Но он поступил по-другому: он нежно соблазнял ее. Целовал, поглаживал. Шептал ласковые слова о том, что будет любить ее до самой смерти, а потом — вечность.
Наконец, когда она буквально расплавилась от желания, он понес ее в спальню.
— Я хочу любить тебя всю ночь. — Он снимал с нее платье и целовал обнажавшееся тело. — И наслаждаться каждой секундой.
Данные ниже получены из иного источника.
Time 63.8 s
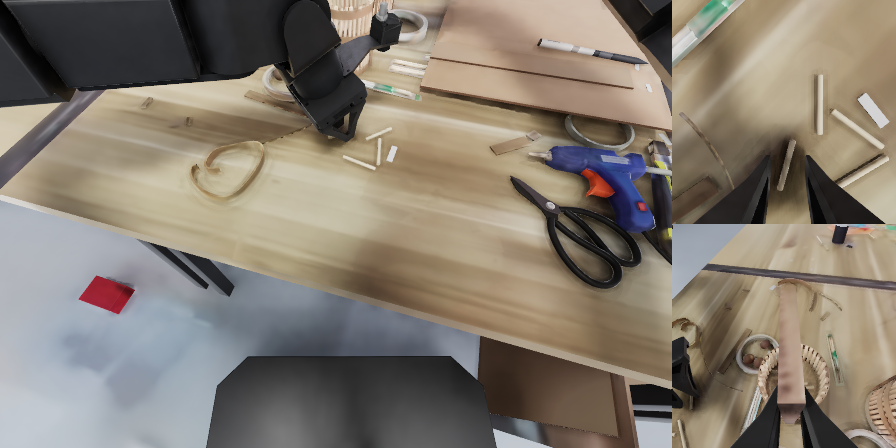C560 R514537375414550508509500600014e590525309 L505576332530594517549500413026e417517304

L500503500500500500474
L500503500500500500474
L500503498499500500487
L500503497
Лихорадка, с какой ее руки ласкали его, оказалась заразительной. Он сорвал с себя брюки и футболку и прижал ее к себе.
— Скажи мне, что я никогда больше не потеряю тебя, — молил он, сливаясь с ней.
— Никогда! — выдохнула она. Его мощь, страсть, сила проникали в нее и заполняли одинокие, пустые закоулки сердца. Оживляли душу. А тело радостно содрогалось под ним.
Это было самое чистое любовное переживание в ее жизни.
— Знаешь, — говорил он потом, сплетая ее пальцы со своими и поднося их ко рту для поцелуя, — в сентябре мне будет тридцать восемь лет. И большую часть своей жизни я провел, пытаясь компенсировать свое рождение в бедности. Но только после встречи с тобой до меня дошло, что богатство не имеет ничего общего с деньгами. Хотя бы за это я преклоняюсь перед тобой, Лейла.
Они погрузились в гармонию доверия и страсти, долго и медленно наслаждаясь друг другом на острове в голубых канадских водах. Они вновь открывали секреты чувственности, которые соединили их на крошечном островке в Карибском море.
Различие выражалось не в милях, отделявших один рай от другого. Различие состояло в родившемся понимании, что женщина принадлежит одному-единственному мужчине и это придает ей чувство полноты и цельности.
Впереди их с Данте ждал не только день свадьбы. Впереди простиралась вся жизнь. И вечность.